Le député non-inscrit Tahirou Sarr a déposé sur la table du président de l’Assemblée nationale une proposition de loi destinée à renforcer la protection du foncier national et à consacrer le principe de souveraineté foncière au Sénégal.
Dans l’exposé des motifs, l’élu met en avant les enjeux démographiques et territoriaux auxquels le pays est confronté. Avec une superficie estimée à près de 197 000 km² pour une population avoisinant les 18 millions d’habitants, appelée à doubler tous les trente ans, la pression sur les terres disponibles devient de plus en plus forte. Selon lui, cette situation impose d’anticiper afin de garantir, à long terme, l’accès à la terre pour l’habitat, l’agriculture et les activités économiques des générations présentes et futures.

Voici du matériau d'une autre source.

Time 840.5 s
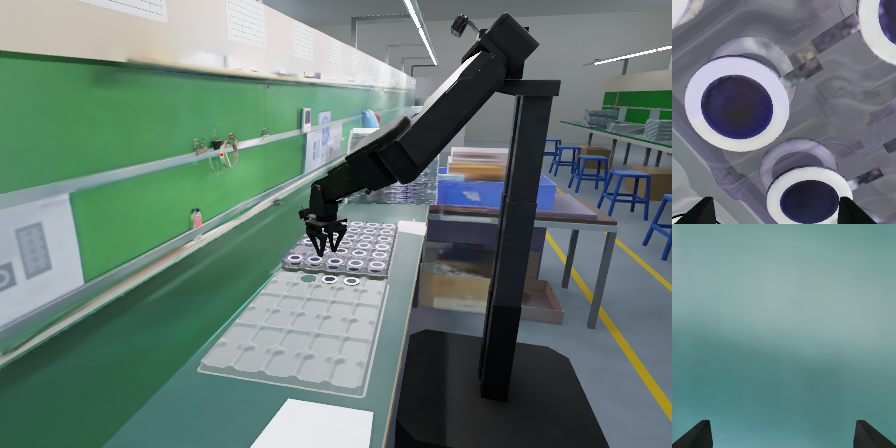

Le parlementaire attire également l’attention sur l’ampleur des superficies détenues ou exploitées par des sociétés et investisseurs étrangers dans plusieurs régions du pays. Il cite notamment de vastes concessions agricoles attribuées à des groupes internationaux dans la vallée du fleuve Sénégal, le delta du Saloum, la Casamance ou encore à Tambacounda, ainsi que la présence d’entreprises étrangères exploitant d’importantes surfaces dans les zones de Kolda et de Podor.

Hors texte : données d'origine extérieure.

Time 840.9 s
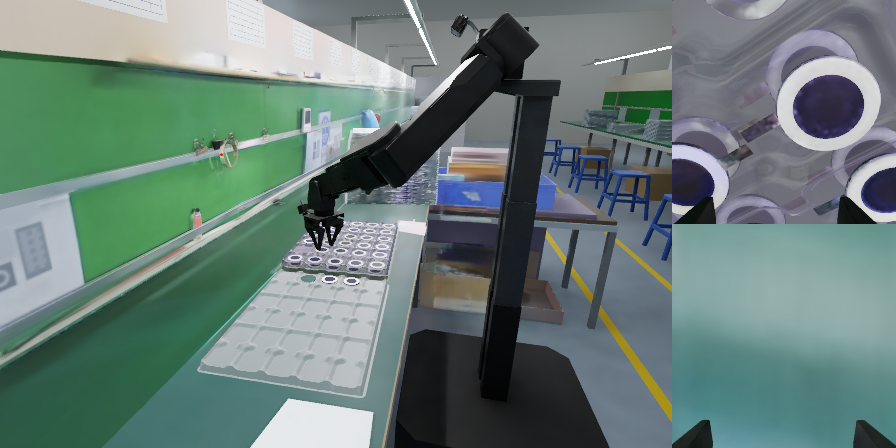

D’après les informations rapportées par le quotidien Les Échos, la proposition de loi vise à instaurer un dispositif juridique destiné à encadrer plus strictement l’accès à la propriété foncière et à lutter contre les phénomènes d’appropriation ou de spéculation. La principale mesure envisagée consisterait à réserver la propriété foncière aux seuls citoyens sénégalais, tout en réaménageant le statut des titres actuellement détenus par des non-nationaux, qui pourraient être convertis en droits d’occupation limités et révocables, conformément à la législation en vigueur.
Le texte évoque par ailleurs la situation observée dans certaines zones de la périphérie dakaroise, notamment à Tivaouane Peulh et Ndiakhirate, où de vastes parcelles auraient été acquises par des communautés étrangères pour y développer des ensembles résidentiels fermés. Une évolution que le député juge préoccupante, estimant qu’elle contribue à restreindre l’accès des nationaux à des espaces stratégiques situés à proximité de la capitale.
À travers cette initiative, Tahirou Sarr appelle à une réaffirmation claire du principe selon lequel la terre constitue un patrimoine collectif relevant de l’intérêt général et devant, à ce titre, faire l’objet d’une protection renforcée par la loi.